Characterization of adducts of ethanol metabolites with cytochrome c

Cytochrome c (cyt c) is found in the mitochondria of all mammalian cells where hydrogen peroxide is produced as a byproduct of the electron transport chain. In the presence of peroxide cyt c generates a ferryl heme and radicals at Tyr residues (Barr et al., 1996). These radicals can be transferred to Trp residues within the protein or to Tyr- and Trp-containing peptides (Deterding et al., 1998). We report that addition of ethanol to this system of cyt c plus peroxide results in replacement of the Tyr/Trp radicals by 1-hydroxyethyl radicals (HER), and covalent binding of up to 10 mol of ethanol per mol of cyt c. In the absence of exogenously added peroxide, ethanol incorporation to cyt c is attained also with a reconstituted system of the ethanol-inducible cytochrome P-4502E1 isozyme.
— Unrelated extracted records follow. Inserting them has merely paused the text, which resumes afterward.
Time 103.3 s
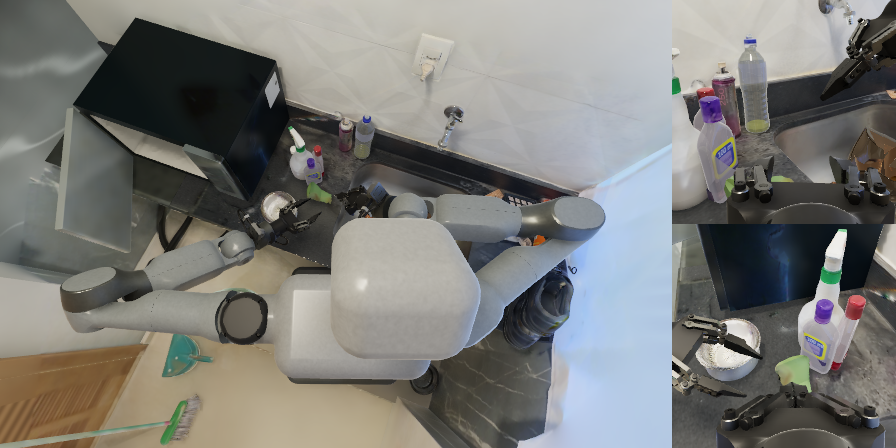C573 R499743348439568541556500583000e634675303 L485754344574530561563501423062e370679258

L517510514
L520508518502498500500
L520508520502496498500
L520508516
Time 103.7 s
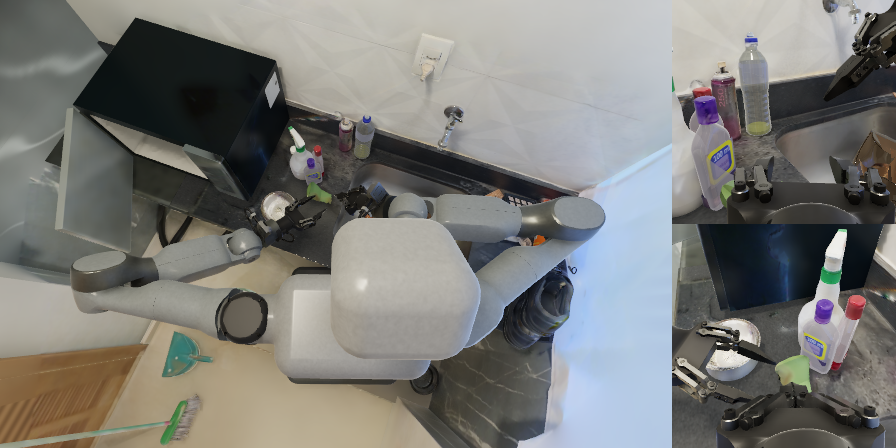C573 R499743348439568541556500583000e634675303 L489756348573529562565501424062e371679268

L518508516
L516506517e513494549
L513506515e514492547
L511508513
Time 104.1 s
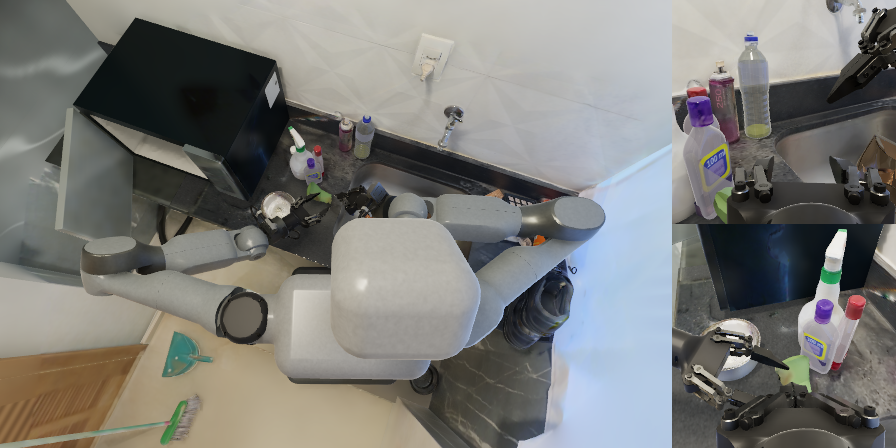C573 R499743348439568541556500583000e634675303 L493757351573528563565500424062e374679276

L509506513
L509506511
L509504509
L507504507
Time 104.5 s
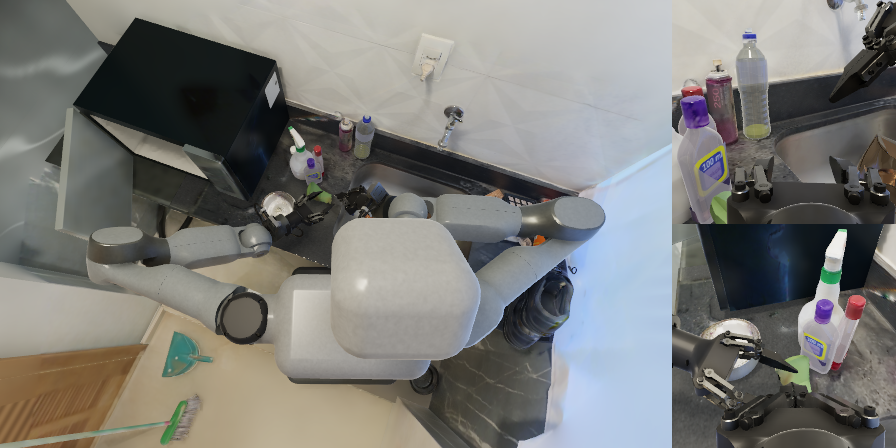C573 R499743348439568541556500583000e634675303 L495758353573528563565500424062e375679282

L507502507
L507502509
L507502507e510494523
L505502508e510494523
Comparative studies with myoglobin and apomyoglobin suggest that the heme is necessary for ethanol adduction of the protein to occur. Structural analysis by mass spectrometry of the tryptic digestion fractions of adducted cyt c is consistent with several peptides bearing one-to-three acetaldehyde moieties on Lys residues, and three distinct Tyr/ Trp-containing peptides: P[28-53], P[56-73], P[73-91] carrying one-to-two HER. The x-ray crystallographic structure of cyt c shows that the Tyr/Trp residues in the adducted peptides are in close proximity to the heme. In conclusion, our data show that ethanol metabolites alkylate cyt c under oxidative stress and point to HER-Tyr/Trp adducts as plausible markers of alcoholism.